She wasn’t happy about being sent to bed like a child, but she knew her grandmother was right. She could feel her exhaustion weighing on her, and it was getting difficult for her to move and keep her eyes open, not to mind maintain any kind of rational thought. Besides, she couldn’t do any more for them at the minute. She wasn’t a computers expert, and she wasn’t in a position to access any kind of sensitive information. The extent of her research abilities were stretched to its capacity.
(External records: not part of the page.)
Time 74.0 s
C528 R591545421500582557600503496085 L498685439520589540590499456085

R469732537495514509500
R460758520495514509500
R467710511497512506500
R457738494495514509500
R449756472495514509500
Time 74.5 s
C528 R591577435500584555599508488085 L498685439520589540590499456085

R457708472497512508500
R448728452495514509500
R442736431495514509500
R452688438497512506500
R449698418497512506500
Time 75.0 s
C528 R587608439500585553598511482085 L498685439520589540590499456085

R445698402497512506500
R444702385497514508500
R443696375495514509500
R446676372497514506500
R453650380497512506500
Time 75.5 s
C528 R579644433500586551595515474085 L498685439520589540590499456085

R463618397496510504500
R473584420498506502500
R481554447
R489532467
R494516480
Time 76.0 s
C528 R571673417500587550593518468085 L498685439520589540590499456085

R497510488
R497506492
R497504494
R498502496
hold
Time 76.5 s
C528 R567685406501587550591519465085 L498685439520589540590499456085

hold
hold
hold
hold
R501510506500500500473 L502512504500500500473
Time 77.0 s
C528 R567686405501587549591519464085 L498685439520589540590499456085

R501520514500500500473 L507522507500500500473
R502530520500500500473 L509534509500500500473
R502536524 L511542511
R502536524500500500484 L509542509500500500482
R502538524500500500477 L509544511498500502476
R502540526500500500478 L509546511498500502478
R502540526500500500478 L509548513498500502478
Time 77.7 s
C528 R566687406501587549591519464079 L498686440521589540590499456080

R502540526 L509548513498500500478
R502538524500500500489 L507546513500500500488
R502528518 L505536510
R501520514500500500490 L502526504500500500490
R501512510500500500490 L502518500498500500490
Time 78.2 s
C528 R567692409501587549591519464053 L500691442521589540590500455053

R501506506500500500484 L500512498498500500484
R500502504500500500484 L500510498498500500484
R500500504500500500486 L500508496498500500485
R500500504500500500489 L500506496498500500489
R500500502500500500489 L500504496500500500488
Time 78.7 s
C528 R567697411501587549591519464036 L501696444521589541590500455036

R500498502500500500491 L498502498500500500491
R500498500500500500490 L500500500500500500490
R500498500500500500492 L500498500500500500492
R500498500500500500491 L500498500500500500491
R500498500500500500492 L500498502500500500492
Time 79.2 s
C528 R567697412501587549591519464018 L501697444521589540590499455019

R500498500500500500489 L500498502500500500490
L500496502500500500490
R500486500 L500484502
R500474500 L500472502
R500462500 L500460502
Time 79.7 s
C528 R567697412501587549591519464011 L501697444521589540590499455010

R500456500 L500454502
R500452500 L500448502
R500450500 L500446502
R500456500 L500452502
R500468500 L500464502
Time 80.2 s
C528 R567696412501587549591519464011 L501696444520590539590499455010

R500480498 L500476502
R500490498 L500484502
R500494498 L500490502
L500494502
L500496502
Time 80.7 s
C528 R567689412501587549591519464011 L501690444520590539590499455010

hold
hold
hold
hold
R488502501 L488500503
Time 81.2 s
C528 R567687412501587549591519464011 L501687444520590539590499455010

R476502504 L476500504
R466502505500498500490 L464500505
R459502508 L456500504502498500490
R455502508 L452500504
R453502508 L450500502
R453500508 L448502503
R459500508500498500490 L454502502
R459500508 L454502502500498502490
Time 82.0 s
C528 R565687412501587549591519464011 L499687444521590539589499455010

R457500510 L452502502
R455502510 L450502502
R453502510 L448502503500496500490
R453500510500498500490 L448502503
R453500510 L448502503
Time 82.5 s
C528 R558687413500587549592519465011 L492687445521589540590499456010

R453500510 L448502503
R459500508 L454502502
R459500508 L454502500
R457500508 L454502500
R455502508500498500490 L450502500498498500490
She needed to sleep, so she went to bed. Even though there was a lot still going on, she’d be completely useless to anybody if she didn’t. And though her research skills were capped, it was entirely possible that her grandmother would want her to explain what she found to the family, or for something else to do with the whole affair. It was with that in mind that she, quite literally, crawled into bed and fell unconscious the instant she lay down.

ɤ ɤ ɤ ɤ ɤ

Far too soon later someone shook her awake, to which Darcy objected strongly and loudly. Those objections were smoothly and totally ignored, and that someone gently pulled down the covers to expose her face. She sent a withering look at her father, who remained unaffected and smiled at her indulgently. She slapped at his hands, which were still holding her blankets hostage. He just laughed at her and stood, stealing her blankets entirely.

“Come on, my dear, up you get. Lunch is ready, and the family assembled,” he announced cheerfully, “It’s time to actually get dressed, and tell us all what’s going on, and why we’re all up in arms over a blog post a conspiracy theorist put up on line.”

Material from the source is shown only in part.